BOTNER E TED 4
4 · MURPHY OIL CORP · Filed Feb 5, 2026
Research Summary
AI-generated summary of this filing
Murphy Oil EVP Ted Botner Receives RSUs, Sells Shares
What happened Ted Botner, EVP, General Counsel & Corporate Secretary of Murphy Oil (MUR), reported multiple equity-related transactions on Feb 3, 2026. The filing shows awards/settlements and conversions (RSUs/PSUs and other derivative conversions) resulting in the acquisition of approximately 77,663 shares. Separately, 6,333 shares were disposed (sold) to satisfy tax withholding obligations, generating proceeds of $190,286 (at $30.05 per share).
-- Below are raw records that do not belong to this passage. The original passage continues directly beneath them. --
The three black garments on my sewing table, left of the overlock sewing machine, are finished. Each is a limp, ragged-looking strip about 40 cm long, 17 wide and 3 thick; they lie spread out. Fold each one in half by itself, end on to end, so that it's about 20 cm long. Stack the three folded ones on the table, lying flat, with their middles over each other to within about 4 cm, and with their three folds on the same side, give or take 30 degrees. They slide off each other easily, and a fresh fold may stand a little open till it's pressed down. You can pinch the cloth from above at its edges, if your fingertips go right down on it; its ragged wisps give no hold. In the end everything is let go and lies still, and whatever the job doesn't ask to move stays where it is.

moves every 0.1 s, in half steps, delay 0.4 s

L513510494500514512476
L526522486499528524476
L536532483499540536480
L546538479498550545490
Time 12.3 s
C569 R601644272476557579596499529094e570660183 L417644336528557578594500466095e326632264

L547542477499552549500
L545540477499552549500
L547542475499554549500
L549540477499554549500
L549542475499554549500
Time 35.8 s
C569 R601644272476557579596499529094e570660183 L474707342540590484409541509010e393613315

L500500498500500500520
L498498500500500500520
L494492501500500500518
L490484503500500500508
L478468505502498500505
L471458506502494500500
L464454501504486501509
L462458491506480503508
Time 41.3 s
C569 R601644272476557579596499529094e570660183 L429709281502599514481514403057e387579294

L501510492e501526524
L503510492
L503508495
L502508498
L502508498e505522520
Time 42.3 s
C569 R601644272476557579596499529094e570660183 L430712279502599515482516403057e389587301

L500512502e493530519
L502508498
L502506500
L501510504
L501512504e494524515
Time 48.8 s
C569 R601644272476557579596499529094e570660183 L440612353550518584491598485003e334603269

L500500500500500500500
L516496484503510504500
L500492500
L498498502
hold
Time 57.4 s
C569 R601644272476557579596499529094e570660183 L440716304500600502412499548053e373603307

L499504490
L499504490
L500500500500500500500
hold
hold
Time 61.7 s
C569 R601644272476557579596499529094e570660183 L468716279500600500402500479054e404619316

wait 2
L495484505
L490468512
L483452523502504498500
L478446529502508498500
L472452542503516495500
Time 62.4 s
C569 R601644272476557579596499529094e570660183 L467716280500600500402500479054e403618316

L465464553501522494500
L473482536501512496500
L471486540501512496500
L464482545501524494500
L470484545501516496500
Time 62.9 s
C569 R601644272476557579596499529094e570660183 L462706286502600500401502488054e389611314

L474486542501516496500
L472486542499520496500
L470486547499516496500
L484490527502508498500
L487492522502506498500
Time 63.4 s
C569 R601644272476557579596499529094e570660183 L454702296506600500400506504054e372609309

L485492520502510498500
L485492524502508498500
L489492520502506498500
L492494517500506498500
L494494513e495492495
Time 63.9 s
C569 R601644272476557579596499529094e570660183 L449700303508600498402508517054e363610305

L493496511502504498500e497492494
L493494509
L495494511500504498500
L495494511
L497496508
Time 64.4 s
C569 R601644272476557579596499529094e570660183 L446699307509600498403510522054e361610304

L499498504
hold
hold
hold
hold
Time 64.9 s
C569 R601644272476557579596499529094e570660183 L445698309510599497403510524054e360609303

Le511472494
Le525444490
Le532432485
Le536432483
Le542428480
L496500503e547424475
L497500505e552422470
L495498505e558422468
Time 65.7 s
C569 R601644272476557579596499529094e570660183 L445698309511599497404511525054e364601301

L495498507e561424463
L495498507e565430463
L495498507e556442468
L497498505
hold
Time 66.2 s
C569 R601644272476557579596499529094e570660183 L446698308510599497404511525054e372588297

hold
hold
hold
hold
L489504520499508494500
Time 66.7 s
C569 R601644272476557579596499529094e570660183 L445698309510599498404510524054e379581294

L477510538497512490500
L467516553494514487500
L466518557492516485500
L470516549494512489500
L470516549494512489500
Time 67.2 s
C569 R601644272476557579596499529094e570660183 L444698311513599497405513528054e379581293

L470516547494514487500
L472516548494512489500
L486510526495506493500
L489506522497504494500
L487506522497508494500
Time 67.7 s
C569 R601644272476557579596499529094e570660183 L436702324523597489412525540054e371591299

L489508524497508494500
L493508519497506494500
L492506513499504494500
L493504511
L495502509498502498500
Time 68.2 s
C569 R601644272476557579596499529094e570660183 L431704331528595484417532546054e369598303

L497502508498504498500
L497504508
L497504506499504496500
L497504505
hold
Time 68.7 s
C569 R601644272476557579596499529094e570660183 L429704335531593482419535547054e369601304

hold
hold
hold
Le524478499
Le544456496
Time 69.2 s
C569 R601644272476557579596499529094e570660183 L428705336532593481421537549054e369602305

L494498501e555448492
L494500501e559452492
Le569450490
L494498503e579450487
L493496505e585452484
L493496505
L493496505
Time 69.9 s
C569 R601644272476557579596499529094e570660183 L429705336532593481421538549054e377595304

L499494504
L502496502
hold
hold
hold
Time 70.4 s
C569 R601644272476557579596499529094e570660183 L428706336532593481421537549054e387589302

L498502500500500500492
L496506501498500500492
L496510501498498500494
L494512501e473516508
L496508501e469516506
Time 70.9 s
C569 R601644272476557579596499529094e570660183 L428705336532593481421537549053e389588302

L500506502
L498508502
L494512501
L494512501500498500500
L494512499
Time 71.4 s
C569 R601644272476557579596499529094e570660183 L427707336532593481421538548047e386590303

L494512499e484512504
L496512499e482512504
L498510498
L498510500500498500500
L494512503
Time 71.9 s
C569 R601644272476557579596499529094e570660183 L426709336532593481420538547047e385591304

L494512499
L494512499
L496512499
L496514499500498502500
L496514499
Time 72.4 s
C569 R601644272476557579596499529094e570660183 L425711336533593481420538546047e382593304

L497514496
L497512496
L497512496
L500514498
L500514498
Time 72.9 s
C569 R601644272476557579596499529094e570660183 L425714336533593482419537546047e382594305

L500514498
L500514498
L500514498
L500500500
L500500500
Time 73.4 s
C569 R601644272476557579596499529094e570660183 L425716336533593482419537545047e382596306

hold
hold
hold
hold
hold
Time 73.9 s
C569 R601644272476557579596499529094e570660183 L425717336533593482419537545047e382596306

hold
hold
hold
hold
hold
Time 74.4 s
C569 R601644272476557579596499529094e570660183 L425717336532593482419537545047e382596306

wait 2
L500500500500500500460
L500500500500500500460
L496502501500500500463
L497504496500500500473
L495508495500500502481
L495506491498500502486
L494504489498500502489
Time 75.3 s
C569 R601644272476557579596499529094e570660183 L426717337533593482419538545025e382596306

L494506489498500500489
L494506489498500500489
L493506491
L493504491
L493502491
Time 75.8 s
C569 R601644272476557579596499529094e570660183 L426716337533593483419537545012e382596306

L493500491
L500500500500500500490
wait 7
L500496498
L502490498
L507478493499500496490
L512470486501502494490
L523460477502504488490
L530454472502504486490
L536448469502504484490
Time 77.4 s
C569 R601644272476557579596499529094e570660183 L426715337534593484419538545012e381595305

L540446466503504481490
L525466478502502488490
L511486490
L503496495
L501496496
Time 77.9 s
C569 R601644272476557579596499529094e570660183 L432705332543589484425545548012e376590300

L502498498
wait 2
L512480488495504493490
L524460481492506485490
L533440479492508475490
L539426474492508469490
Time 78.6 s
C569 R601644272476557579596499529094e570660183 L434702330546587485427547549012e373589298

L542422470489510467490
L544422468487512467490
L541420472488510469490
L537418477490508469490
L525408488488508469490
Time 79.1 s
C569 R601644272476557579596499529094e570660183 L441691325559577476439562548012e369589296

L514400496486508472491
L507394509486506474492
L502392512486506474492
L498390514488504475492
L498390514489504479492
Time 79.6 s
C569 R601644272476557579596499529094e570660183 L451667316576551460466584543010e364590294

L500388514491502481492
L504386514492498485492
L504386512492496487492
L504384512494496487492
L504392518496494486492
Several entries are listed as exercises/conversions or grants/awards (derivative settlements) rather than cash purchases.
Key details
- Transaction date: February 3, 2026; Form 4 filed Feb 5, 2026 (appears timely).
- Acquisitions reported: 16,093 (exercise/conversion), 24,630 (award), 36,940 (award) — total ~77,663 shares acquired via awards/conversions.
- Dispositions reported: 6,333 shares withheld/sold for taxes at $30.05 ($190,286); an additional 18,030-share derivative conversion entry is reported with $0 proceeds.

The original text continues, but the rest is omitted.